# OLS estimation with omitted variable and multicollinearity

I am wondering if:

1. omitting an important variable

and

1. having very high correlation between two independent variables

causes the OLS estimators to become biased. If so, can you please provide a short explanation?

• Correlated independent variables do not cause the OLS estimators to be biased, they will only have higher variance. Omitting a relevant dependent variable that is correlated with the remaining dependent variables, biases the coefficients. So only by omitting a variable you introduce bias, that bias will be higher if the omitted variable is strongly correlated with the remaining dependent variables. – user83346 Oct 22 '16 at 14:01
• Hello, thank you for the answer. So, if the omitted variable is correlated with the other dependent variables, the OLS estimators becomes in general biased. Can you expand a bit on that? – user358065 Oct 22 '16 at 14:07
• Sorry, it should say ''independent variables''. – user83346 Oct 22 '16 at 14:11
• Assume that you model $y=\beta_0 + \beta_1 x_1 + \beta_2 x_2 + \epsilon$ where $x_1$ and $x_2$ are correlated.
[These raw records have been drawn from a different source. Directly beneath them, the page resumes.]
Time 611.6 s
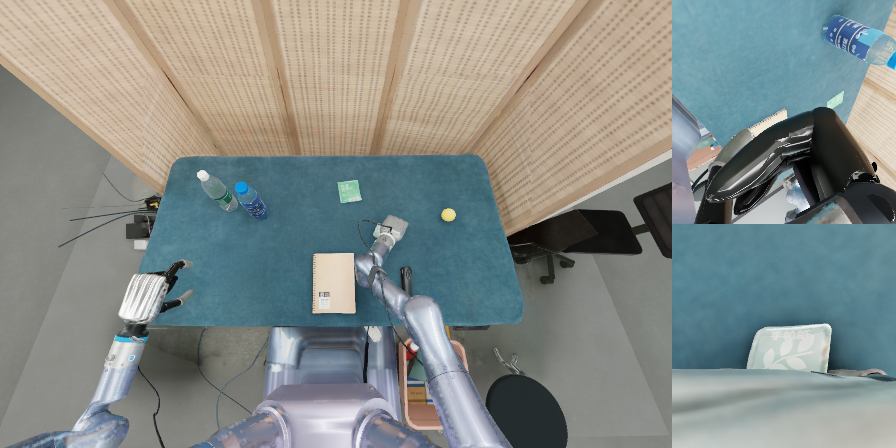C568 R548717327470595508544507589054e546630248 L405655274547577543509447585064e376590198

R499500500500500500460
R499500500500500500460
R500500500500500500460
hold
Then $x_1$ and $x_2$ ''move together'', so if you now drop one f the two e.g. $x_1$, then part of the effect (i.e. the coefficient) of $x_1$ will be ''captured'' in the coefficient of $x_2$, biasing latter – user83346 Oct 22 '16 at 14:15
• There are a couple of answers on here related to omitted variable bias (i.e. omitting an important variable from the analysis which is correlated with independent variables in your model). For a more detailed answer, see: stats.stackexchange.com/questions/315901/… – Wes Dec 18 '17 at 12:47

(1) Yes, leaving out a regressor can introduce bias into your regression, under certain conditions.
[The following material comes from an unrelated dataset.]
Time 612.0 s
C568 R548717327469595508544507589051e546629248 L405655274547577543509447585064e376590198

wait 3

That is, if $Y = \beta_0 + \beta_1 X_1 + \beta_2 X_2 + U$ is the true data generating process, and you estimated the regression using just $X_1$, then it can be shown that

$$\hat \beta_1^\ast \overset{p}{\to} \beta_1 + \beta_2\frac{Cov(X_1,X_2)}{Var(X_1)}.$$

Thus, $\hat \beta_1^\ast$ will be biased only if $\beta_2\neq 0$ and $X_1$ and $X_2$ are correlated.

(2) Collinearity will not bias your regression. However, if can make your regression hard/impossible to meaningfully estimate.

In the extreme case, if you have perfect correlation between two variables, then you cannot even estimate the regression, because you will not be able to take the inverse of $(X'X)$ when calculating $\hat \beta = (X'X)^{-1}X'Y$.

However, if you have a very high level of correlation between two variables $X_1$ and $X_2$, then the variance of your two estimates $\beta_1,\beta_2$ will be high. If you think about it intuitively, the regression model doesn't really know whether to assign the effect of increasing the variables (which move together) to $\beta_1$ or $\beta_2$. Thus, it becomes hard to show statistical significance of coefficients, and estimates can be very unstable.

Furthermore, the values in the estimated regression may not be interpretable. Typically, we interpret coefficients as saying "all else equal, a one unit increase in $X_1$ will results in ....". However, a one unit increase in $X_1$ all else equal will never happen, because $X_1$ and $X_2$ are so correlated.